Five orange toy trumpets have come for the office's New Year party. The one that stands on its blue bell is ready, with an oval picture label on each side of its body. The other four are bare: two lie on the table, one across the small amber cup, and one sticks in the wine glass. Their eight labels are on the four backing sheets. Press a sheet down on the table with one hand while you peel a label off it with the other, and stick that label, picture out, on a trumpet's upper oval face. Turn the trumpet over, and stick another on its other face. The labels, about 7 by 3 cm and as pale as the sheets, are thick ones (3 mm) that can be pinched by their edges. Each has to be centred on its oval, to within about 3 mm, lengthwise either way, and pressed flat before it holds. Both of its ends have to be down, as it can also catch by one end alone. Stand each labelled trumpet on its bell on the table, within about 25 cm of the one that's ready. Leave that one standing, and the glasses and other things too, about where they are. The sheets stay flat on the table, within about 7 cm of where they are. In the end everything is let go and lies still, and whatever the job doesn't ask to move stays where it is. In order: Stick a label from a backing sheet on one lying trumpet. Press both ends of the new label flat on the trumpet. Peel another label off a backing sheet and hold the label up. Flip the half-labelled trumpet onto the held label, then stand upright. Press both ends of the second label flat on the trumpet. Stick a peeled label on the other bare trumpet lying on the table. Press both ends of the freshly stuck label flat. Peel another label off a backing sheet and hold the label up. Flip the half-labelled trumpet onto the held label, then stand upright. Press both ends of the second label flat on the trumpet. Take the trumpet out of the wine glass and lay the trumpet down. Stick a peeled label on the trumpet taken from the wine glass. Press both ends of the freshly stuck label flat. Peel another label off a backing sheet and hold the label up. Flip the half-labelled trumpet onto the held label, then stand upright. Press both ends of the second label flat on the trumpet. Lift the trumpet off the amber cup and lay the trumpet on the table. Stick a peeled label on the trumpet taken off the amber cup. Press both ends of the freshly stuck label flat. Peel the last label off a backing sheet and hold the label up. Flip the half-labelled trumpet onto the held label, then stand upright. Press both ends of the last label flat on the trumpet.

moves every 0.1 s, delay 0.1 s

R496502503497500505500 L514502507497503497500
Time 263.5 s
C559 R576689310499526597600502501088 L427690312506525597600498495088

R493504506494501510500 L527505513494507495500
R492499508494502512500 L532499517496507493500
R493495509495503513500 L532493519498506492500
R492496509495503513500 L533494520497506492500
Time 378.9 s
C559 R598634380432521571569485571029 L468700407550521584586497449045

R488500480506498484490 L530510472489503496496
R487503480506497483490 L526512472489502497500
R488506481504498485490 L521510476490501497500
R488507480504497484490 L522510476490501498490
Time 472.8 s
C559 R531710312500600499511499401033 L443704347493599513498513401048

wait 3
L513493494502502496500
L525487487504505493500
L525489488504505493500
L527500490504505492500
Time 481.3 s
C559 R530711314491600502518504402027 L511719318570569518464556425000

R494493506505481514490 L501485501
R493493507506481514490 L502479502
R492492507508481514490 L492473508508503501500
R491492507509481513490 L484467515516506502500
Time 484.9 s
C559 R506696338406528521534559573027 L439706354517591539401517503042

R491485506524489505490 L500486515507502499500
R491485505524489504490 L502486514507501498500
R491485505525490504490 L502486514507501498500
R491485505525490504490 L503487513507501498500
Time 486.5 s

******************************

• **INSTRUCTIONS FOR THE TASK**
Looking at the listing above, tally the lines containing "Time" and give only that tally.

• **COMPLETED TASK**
6